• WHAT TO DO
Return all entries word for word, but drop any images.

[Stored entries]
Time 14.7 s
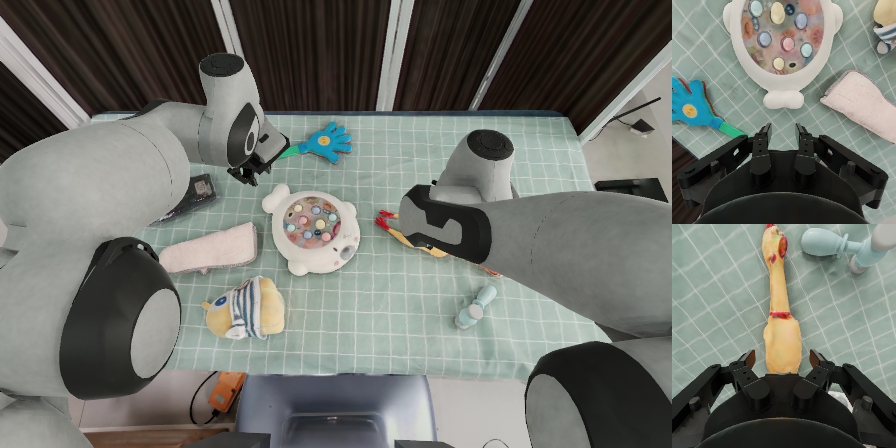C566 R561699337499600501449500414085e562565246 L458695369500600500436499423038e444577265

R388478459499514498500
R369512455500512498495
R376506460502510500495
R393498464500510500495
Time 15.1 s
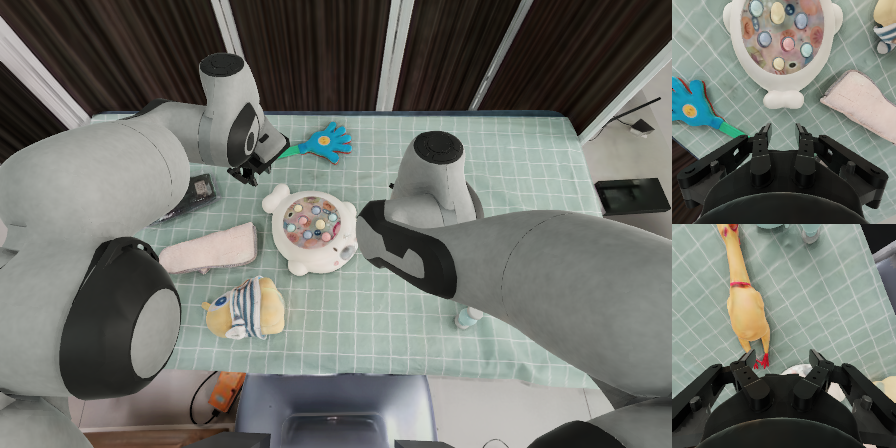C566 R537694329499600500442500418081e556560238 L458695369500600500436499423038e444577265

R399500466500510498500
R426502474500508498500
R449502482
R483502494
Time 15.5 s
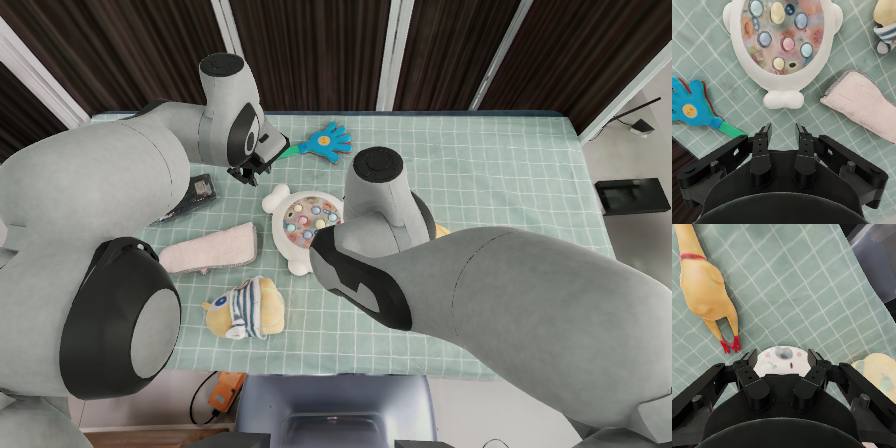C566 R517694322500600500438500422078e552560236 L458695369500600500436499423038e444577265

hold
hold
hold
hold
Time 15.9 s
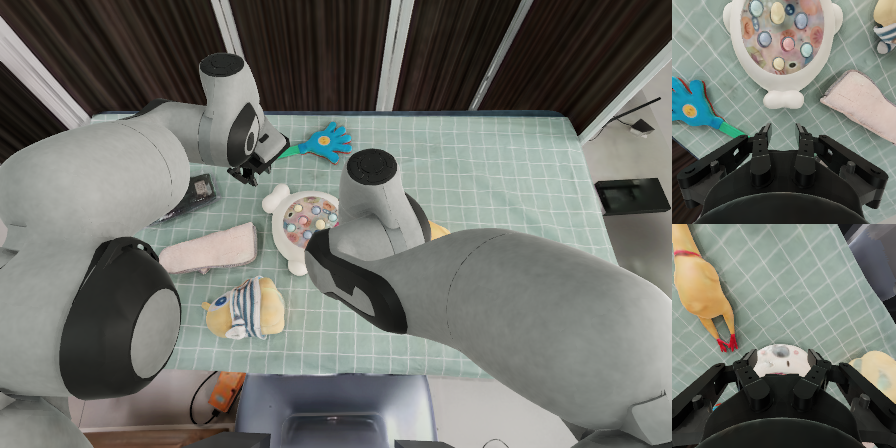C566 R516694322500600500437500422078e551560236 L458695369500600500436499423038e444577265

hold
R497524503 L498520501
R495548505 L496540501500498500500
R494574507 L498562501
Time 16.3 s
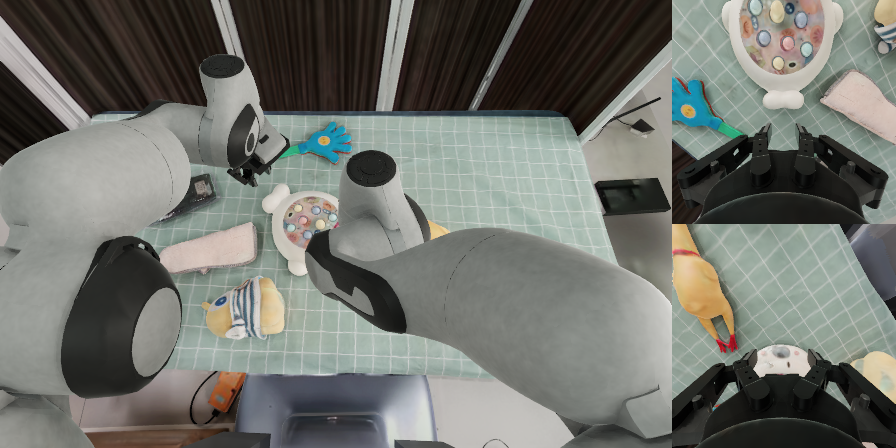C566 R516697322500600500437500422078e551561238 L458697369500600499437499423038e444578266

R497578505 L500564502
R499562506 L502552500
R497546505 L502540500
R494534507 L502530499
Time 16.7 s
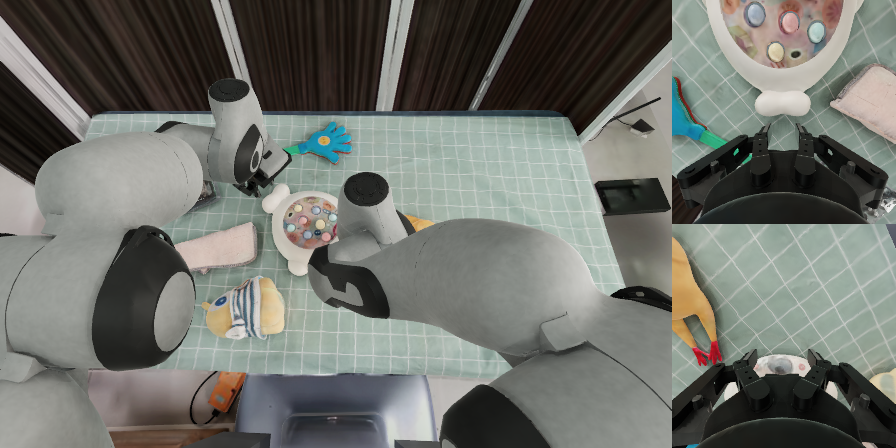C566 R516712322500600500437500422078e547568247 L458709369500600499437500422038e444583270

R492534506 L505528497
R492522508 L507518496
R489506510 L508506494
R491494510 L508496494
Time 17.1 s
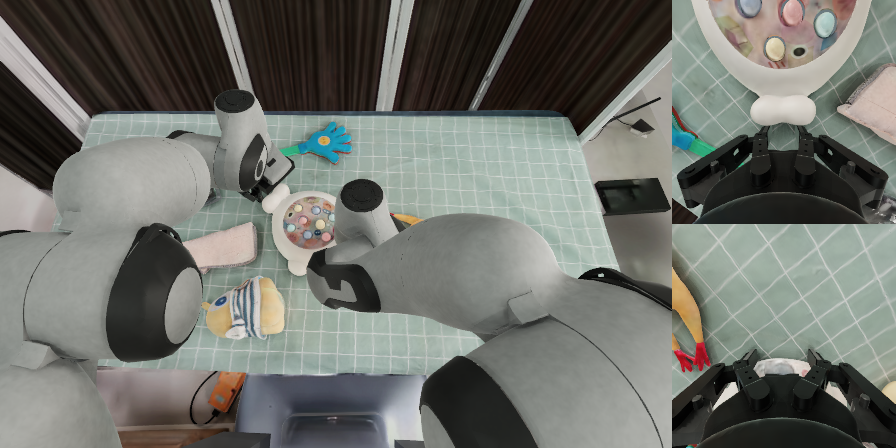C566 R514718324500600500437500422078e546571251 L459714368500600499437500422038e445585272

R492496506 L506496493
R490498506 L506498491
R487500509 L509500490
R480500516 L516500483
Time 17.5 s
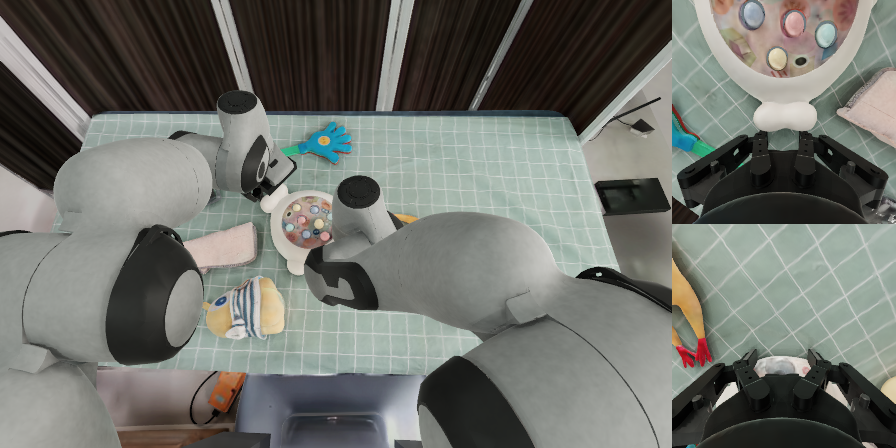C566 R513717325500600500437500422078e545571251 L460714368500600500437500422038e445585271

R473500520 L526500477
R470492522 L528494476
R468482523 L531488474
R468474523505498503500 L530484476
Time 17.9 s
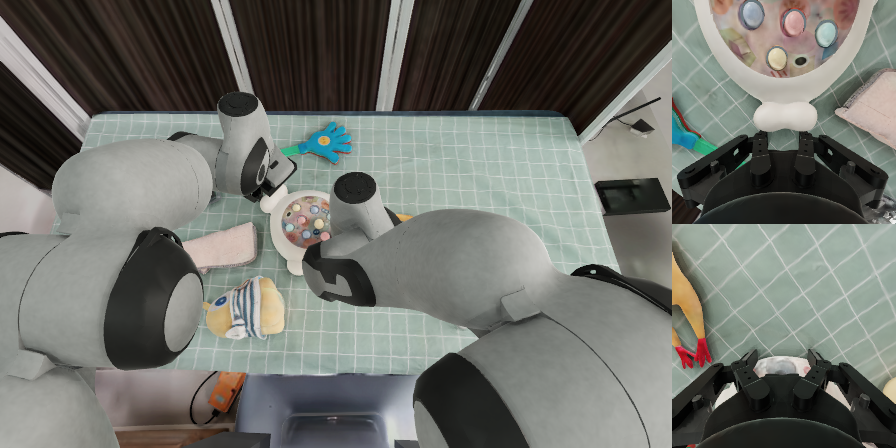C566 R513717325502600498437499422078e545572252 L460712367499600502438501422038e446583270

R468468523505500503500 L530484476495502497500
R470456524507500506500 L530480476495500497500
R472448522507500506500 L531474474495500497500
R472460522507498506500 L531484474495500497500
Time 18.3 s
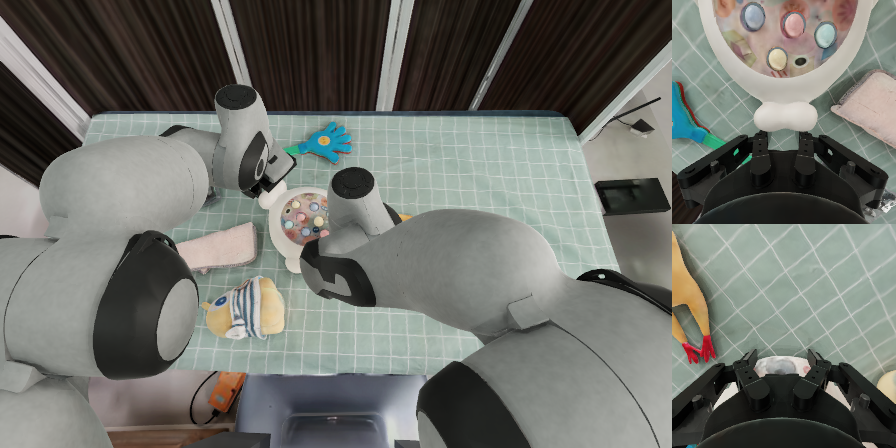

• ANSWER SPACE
Time 14.7 s
C566 R561699337499600501449500414085e562565246 L458695369500600500436499423038e444577265

R388478459499514498500
R369512455500512498495
R376506460502510500495
R393498464500510500495
Time 15.1 s
C566 R537694329499600500442500418081e556560238 L458695369500600500436499423038e444577265

R399500466500510498500
R426502474500508498500
R449502482
R483502494
Time 15.5 s
C566 R517694322500600500438500422078e552560236 L458695369500600500436499423038e444577265

hold
hold
hold
hold
Time 15.9 s
C566 R516694322500600500437500422078e551560236 L458695369500600500436499423038e444577265

hold
R497524503 L498520501
R495548505 L496540501500498500500
R494574507 L498562501
Time 16.3 s
C566 R516697322500600500437500422078e551561238 L458697369500600499437499423038e444578266

R497578505 L500564502
R499562506 L502552500
R497546505 L502540500
R494534507 L502530499
Time 16.7 s
C566 R516712322500600500437500422078e547568247 L458709369500600499437500422038e444583270

R492534506 L505528497
R492522508 L507518496
R489506510 L508506494
R491494510 L508496494
Time 17.1 s
C566 R514718324500600500437500422078e546571251 L459714368500600499437500422038e445585272

R492496506 L506496493
R490498506 L506498491
R487500509 L509500490
R480500516 L516500483
Time 17.5 s
C566 R513717325500600500437500422078e545571251 L460714368500600500437500422038e445585271

R473500520 L526500477
R470492522 L528494476
R468482523 L531488474
R468474523505498503500 L530484476
Time 17.9 s
C566 R513717325502600498437499422078e545572252 L460712367499600502438501422038e446583270

R468468523505500503500 L530484476495502497500
R470456524507500506500 L530480476495500497500
R472448522507500506500 L531474474495500497500
R472460522507498506500 L531484474495500497500
Time 18.3 s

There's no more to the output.